The surface trembled harder than before.
From among the shattered, reforming statues emerged long arms, full torsos, distorted faces of twisted crystal — all advancing toward me without pause.
Hundreds of empty white eyes fixed solely on me.
My fear turned into something more primal, more visceral.
I ran.
I ran without direction or purpose, dodging blows by inches, leaping over jagged fragments erupting from the floor, twisting just in time to avoid a long spear that embedded itself deep into the ice beside my foot.
My lungs burned, and each time my hands sparked with defensive magic, the air grew heavier, thicker — as if the dream itself were trying to suffocate me.
One of the largest figures appeared directly in front of me without warning.
Its broad sword came down in a deadly diagonal arc.
I had no time to dodge or react.
The impact struck me squarely in the right side.
The pain was instant — freezing, sharp, paralyzing.
The air was ripped from my lungs, and my whole body was hurled violently backward.
I hit the ground hard; the ice cracked and splintered beneath me with a terrifying sound.
For an instant that felt eternal, everything turned blinding white.
Sound stretched and warped, echoing endlessly before dissolving into nothing.
And amid that mental fog, through the distant whispers of the wind, I heard that same familiar voice again.
The same voice from the previous dream.
Wake up…
The ice beneath my back shattered completely with a final roar.
I fell into the abyss without being able to scream.
I woke up with a jolt.
A strangled cry died in my throat as I sat up sharply, as if pushed by invisible hands.
I was back in my bed at The Silver Elk Inn.
The room was almost completely dark, dimly lit only by the dying embers of the fireplace.
The air around me was utterly still.
Leah was still fast asleep, and Chloé hadn’t moved an inch — but I…
I was trembling uncontrollably from head to toe.
With a shaking hand, I touched my right side where I’d been struck in the dream.
There was no visible wound — no blood, no bruise.
But the phantom pain was still there, cold and deep, as though something essential inside me had fractured — somewhere beyond flesh and bone.

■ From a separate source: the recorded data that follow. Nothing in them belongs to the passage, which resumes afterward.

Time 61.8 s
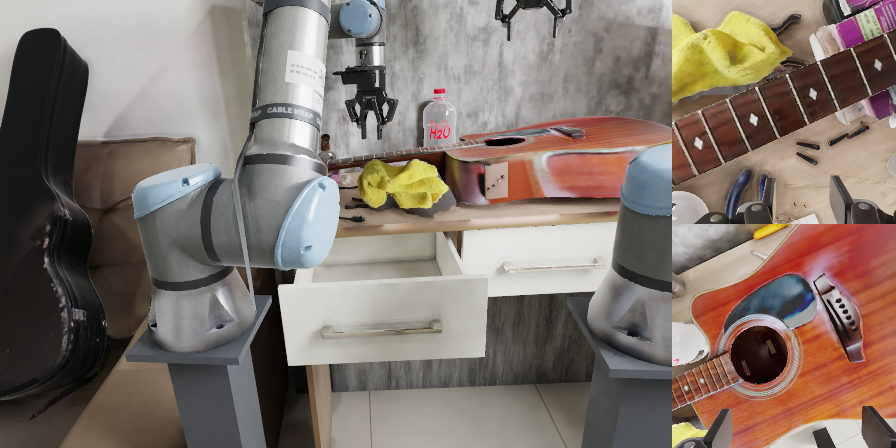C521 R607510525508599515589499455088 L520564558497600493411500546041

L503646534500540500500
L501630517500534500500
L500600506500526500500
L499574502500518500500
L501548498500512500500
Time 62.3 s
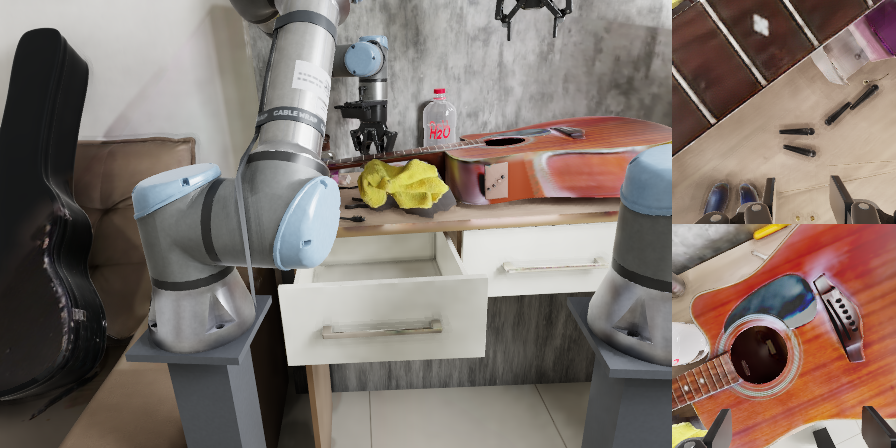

I took several deep breaths, trying to calm the nervous trembling coursing through my body.
It couldn’t have been just an ordinary dream — not after feeling everything so vividly, so painfully real.

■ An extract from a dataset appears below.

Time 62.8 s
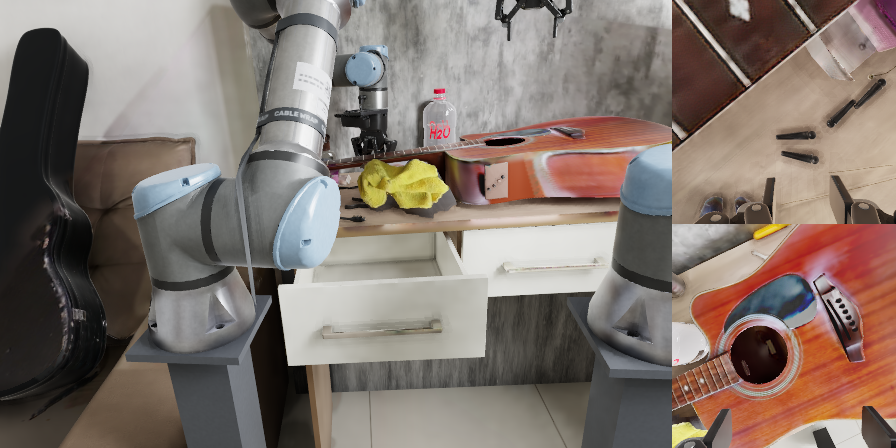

The ghostly reflection of that endless ice still shimmered in my mind.
And that voice — that urgent whisper echoing in the depths of my thoughts…
Wake up.
I squeezed my eyes shut, placing both hands over my heart.

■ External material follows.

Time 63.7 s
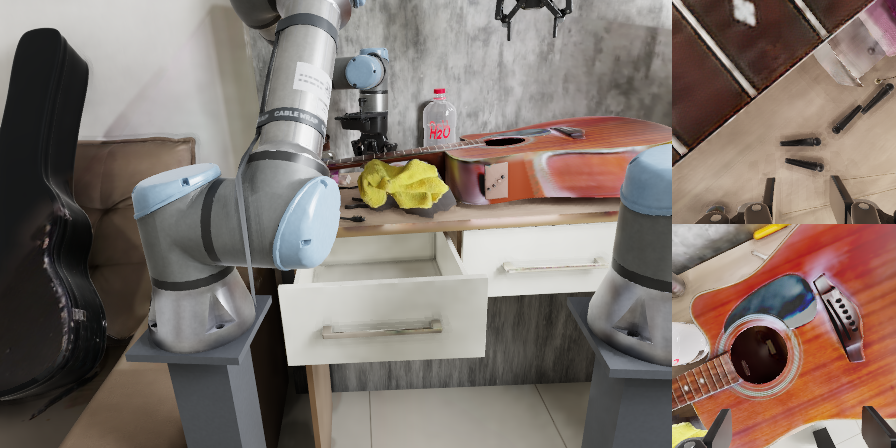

The inner crystal of my power — that frozen essence that lived permanently within me — now pulsed with a rhythm entirely different.
Slow, but steady.
And with each beat, it grew stronger.
Then I understood — with a chilling fear crawling down my spine and a sharp certainty piercing my soul — that something inside that recurring dream…
had reached me.
Tangible.
From the other side of the dream world.